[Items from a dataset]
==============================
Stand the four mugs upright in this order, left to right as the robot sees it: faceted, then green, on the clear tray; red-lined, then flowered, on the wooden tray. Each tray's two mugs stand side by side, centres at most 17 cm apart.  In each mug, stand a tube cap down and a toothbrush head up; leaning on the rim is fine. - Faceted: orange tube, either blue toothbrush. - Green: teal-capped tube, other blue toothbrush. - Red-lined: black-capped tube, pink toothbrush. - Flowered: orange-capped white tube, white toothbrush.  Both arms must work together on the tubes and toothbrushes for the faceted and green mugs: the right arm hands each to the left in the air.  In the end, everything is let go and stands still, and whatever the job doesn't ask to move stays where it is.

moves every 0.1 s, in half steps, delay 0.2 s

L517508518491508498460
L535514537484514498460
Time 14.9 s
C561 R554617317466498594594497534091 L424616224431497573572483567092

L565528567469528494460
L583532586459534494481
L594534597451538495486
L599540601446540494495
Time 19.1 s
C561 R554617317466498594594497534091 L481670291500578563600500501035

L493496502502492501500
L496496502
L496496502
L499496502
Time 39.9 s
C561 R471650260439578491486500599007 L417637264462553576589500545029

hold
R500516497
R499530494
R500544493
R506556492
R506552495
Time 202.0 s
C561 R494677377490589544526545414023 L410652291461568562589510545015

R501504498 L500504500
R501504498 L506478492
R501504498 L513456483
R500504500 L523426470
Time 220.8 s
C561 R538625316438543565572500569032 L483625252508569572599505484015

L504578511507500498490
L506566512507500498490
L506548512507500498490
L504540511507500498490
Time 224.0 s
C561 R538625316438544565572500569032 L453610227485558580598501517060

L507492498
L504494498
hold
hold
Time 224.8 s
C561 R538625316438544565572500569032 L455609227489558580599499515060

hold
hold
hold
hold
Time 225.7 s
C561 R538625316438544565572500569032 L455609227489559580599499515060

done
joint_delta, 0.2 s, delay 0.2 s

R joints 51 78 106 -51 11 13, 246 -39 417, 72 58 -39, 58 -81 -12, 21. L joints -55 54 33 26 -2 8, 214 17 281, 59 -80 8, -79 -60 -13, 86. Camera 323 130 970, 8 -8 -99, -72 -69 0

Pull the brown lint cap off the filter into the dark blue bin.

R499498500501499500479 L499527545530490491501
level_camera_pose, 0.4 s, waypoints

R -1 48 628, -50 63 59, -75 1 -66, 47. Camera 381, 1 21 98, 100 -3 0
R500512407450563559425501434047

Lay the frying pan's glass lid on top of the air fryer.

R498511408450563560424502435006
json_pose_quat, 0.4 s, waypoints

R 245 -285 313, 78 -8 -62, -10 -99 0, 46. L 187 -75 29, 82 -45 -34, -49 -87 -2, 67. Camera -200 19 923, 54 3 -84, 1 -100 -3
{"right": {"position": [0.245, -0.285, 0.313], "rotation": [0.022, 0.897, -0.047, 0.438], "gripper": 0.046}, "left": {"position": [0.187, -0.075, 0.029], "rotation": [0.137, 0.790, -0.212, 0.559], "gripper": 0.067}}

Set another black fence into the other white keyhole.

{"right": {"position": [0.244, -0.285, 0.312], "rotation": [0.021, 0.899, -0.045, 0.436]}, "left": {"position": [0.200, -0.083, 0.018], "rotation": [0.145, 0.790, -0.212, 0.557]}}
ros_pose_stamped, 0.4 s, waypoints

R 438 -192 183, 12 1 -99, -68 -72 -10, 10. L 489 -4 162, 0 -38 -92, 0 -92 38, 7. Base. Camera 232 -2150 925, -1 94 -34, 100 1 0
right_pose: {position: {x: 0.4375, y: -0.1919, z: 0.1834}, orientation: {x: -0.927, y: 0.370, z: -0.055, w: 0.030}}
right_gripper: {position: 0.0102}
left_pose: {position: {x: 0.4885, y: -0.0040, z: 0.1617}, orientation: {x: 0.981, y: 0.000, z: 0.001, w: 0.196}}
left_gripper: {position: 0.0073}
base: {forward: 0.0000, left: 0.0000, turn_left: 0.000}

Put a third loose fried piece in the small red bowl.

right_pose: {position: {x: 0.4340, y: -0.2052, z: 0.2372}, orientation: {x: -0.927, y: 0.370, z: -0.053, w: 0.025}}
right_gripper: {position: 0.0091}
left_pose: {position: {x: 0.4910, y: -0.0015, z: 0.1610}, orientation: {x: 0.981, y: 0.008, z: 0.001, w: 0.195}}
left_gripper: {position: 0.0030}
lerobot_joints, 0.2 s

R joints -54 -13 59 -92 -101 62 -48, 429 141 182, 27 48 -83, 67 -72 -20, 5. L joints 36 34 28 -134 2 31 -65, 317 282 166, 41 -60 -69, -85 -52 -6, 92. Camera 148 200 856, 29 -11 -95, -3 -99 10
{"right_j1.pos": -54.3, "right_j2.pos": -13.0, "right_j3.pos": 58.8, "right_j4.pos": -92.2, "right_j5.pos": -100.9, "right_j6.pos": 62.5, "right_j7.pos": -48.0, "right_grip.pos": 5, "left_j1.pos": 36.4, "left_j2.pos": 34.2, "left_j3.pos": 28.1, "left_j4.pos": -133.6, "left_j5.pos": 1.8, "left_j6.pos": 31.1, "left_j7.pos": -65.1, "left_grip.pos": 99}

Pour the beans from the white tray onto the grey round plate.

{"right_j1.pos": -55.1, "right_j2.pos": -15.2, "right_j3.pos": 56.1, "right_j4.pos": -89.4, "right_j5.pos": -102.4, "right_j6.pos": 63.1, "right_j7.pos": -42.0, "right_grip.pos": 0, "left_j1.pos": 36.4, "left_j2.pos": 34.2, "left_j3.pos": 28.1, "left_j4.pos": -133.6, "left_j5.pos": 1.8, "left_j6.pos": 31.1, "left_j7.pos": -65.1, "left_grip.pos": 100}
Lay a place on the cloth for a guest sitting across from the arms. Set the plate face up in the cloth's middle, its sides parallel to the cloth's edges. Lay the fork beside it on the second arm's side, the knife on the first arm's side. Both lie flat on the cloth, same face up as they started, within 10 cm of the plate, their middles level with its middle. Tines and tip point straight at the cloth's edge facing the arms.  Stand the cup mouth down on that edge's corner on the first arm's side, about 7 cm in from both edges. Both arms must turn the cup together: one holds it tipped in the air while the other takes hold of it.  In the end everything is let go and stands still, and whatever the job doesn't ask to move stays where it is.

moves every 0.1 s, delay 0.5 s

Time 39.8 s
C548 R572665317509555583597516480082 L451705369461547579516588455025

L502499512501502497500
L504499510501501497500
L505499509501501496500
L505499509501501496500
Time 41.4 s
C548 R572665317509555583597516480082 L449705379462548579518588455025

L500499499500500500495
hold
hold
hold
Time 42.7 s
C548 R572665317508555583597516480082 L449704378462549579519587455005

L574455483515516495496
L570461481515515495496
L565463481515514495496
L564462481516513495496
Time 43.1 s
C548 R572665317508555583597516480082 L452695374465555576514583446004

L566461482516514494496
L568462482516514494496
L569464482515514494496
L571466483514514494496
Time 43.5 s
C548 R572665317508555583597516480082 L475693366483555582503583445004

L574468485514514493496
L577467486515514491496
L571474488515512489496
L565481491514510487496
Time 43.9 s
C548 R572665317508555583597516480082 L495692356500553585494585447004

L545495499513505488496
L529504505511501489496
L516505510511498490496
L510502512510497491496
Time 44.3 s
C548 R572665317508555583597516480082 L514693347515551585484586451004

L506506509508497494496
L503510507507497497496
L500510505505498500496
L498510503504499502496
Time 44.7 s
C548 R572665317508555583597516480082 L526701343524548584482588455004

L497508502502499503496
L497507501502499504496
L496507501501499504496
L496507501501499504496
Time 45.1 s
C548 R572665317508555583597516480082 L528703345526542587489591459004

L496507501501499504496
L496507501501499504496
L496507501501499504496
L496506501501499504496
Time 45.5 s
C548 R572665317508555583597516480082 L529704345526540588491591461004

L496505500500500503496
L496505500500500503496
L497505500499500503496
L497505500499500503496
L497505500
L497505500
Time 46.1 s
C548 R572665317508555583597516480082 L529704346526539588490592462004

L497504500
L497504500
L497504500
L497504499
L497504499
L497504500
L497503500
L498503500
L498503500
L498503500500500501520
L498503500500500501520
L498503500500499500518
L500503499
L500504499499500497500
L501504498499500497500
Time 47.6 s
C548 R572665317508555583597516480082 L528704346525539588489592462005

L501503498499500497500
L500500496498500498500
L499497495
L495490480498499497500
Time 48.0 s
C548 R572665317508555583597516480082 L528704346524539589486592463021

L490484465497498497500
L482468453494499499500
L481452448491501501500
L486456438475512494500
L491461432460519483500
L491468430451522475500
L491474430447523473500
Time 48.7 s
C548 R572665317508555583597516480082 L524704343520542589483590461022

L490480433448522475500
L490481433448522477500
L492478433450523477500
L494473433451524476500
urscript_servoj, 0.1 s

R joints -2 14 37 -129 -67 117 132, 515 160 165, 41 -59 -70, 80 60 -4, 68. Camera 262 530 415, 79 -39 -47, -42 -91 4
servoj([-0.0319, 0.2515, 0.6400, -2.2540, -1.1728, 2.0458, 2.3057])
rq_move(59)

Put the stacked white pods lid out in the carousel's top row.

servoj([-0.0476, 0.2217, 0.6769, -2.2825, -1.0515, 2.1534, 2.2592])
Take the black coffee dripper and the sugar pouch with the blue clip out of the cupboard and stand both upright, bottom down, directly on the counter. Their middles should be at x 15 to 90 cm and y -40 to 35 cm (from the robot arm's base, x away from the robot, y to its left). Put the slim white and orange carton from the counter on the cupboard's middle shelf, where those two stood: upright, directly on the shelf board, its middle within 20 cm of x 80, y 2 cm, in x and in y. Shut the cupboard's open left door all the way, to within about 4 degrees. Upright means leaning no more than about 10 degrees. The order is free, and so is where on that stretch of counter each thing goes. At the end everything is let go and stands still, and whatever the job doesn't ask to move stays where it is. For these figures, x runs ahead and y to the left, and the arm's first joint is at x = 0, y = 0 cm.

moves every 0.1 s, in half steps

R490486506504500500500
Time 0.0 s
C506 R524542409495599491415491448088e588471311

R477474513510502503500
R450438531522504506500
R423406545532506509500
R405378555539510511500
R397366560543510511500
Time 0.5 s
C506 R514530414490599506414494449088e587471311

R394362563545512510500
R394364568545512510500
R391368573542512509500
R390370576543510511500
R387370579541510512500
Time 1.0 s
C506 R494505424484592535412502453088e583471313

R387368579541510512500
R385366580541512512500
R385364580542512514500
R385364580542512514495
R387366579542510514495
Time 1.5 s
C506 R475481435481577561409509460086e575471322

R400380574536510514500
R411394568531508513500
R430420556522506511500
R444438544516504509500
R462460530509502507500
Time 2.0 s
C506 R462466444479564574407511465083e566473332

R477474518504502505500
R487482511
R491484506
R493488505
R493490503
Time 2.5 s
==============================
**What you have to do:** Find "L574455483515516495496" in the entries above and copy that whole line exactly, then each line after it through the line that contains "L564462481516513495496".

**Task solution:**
L574455483515516495496
L570461481515515495496
L565463481515514495496
L564462481516513495496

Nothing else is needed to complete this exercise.